Summary: We are given a set of weighted unit disks and a set of points in Euclidean plane. The minimum weight unit disk cover (WUDC) problem asks for a subset of disks of minimum total weight that covers all given points. WUDC is one of the geometric set cover problems, which have been studied extensively for the past two decades (for many different geometric range spaces, such as (unit) disks, halfspaces, rectangles, triangles). It is known that the unweighted WUDC problem is NP-hard and admits a polynomial-time approximation scheme (PTAS). For the weighted WUDC problem, several constant approximations have been developed. However, whether the problem admits a PTAS has been an open question.

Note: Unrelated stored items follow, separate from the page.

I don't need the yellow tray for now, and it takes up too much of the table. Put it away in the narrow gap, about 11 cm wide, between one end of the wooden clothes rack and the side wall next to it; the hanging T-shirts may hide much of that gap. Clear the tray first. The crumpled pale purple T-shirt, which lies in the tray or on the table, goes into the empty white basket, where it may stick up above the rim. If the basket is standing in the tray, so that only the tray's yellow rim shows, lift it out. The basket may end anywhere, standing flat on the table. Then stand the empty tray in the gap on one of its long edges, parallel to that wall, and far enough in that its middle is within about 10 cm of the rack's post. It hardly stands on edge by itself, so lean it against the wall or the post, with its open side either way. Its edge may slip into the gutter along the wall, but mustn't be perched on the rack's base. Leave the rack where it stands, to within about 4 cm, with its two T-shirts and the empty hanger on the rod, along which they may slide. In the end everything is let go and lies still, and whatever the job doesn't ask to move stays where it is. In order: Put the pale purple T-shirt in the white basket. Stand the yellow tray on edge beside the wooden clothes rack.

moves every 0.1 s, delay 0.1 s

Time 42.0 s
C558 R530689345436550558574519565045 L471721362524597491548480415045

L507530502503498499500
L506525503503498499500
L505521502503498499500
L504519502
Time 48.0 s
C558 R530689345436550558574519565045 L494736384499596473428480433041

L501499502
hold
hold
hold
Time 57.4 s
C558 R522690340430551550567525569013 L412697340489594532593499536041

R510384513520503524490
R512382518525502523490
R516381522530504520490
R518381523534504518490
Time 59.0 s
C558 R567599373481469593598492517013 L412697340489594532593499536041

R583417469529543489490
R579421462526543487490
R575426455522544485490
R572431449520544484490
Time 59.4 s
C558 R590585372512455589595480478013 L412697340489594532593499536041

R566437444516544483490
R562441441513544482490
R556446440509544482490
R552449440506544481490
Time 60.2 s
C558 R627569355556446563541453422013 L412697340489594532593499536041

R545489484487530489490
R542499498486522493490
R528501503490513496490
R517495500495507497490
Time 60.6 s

In this paper, we answer this question affirmatively by presenting the first PTAS for WUDC. Our result implies the first PTAS for the minimum weight dominating set problem in unit disk graphs. Combining with existing ideas, our result can also be used to obtain the first PTAS for the maxmimum lifetime coverage problem and an improved constant approximation ratio for the connected dominating set problem in unit disk graphs.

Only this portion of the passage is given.